Annuity rates start to "make up lost ground"

Annuity rates are rising, but their recovery has a long way to go yet, according to the latest Annuity Index from MGM Advantage.

Research from the retirement specialist found annuity rates increased by 2.4% in the second quarter of 2013, and are up 5.6% since December 2012.

LV= says it is seeing the same improvements too, with customers getting annuities worth up to 8% more in recent months. It adds that the enhanced annuity market is particularly competitive.

However, MGM Advantage warns rates are still well below their historical value and over three years have fallen by 15%.

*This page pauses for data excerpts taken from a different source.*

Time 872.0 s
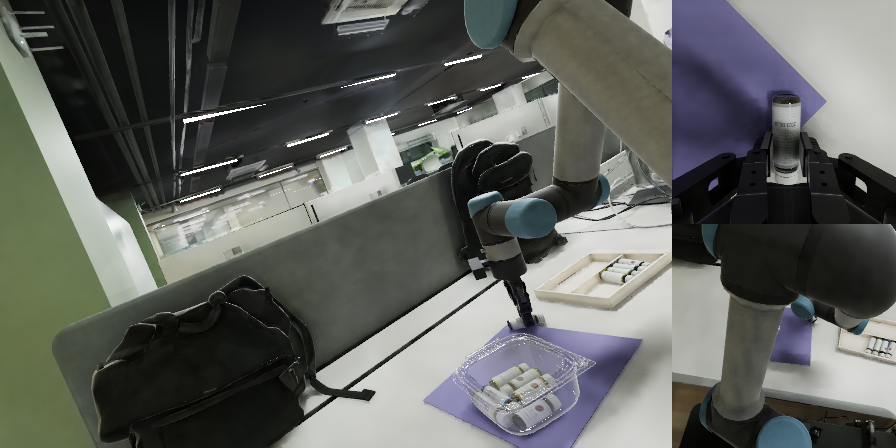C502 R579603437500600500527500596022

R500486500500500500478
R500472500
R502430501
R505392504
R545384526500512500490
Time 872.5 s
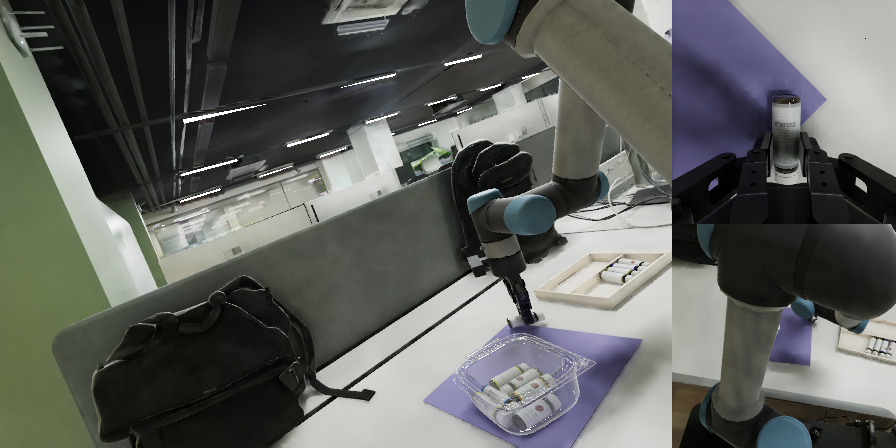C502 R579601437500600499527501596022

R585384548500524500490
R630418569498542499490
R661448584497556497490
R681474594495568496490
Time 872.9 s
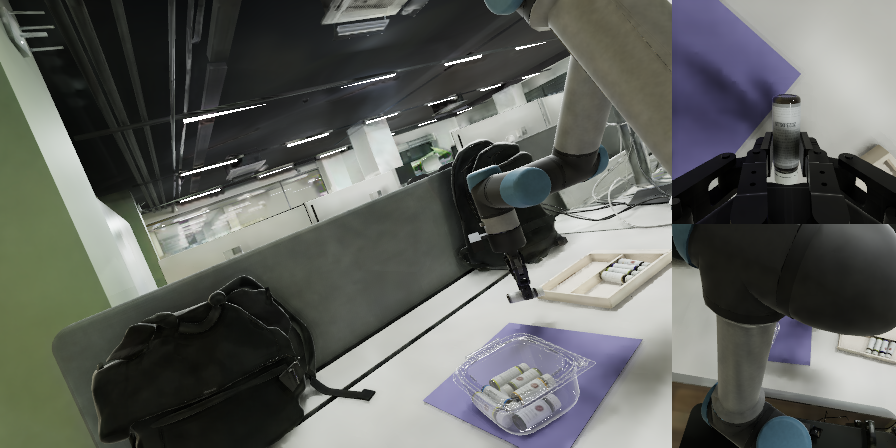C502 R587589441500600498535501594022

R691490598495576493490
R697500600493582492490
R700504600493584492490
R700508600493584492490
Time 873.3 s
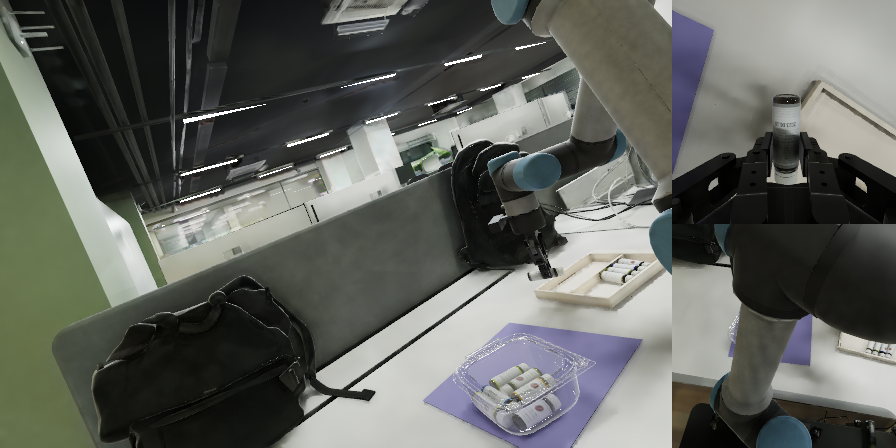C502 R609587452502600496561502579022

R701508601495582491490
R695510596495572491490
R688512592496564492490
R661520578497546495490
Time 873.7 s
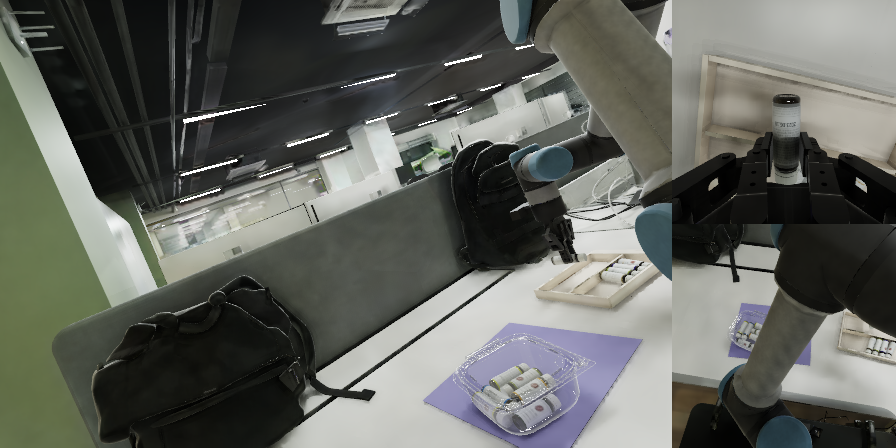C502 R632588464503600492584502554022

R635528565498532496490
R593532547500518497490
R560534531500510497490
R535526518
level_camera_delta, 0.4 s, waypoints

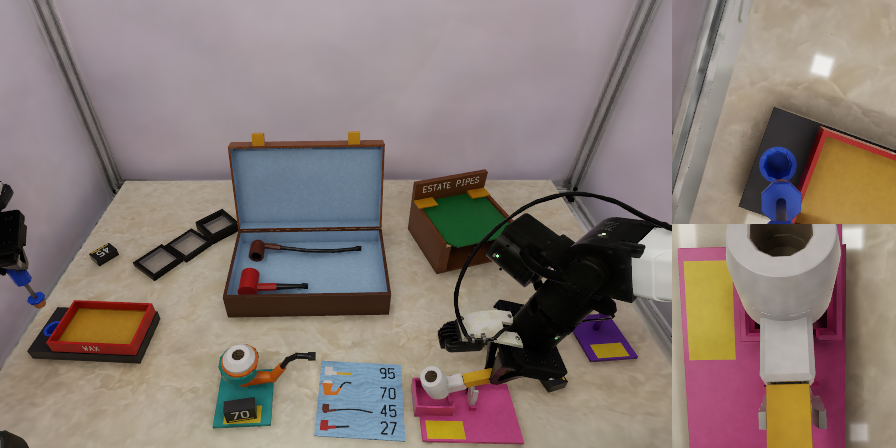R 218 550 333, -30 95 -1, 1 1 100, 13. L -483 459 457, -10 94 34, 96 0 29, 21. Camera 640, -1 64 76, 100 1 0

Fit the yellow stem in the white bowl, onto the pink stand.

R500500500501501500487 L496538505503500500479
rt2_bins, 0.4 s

MGM Advantage says this means the average pension pot needs to be worth a massive 24% more than three years ago, in order to create the same level of income that retirees were getting at that time.

A pension pot of £50,000 in June 2010 would have generated an income of around £3,450 per year. To achieve that level of income today would require savings of £62,000.

Aston Goodey, marketing director at MGM Advantage, warns that annuity rates still have a long way to go: "We are not even close to the rates seen even just three years ago, meaning people approaching retirement will still face some difficult decisions."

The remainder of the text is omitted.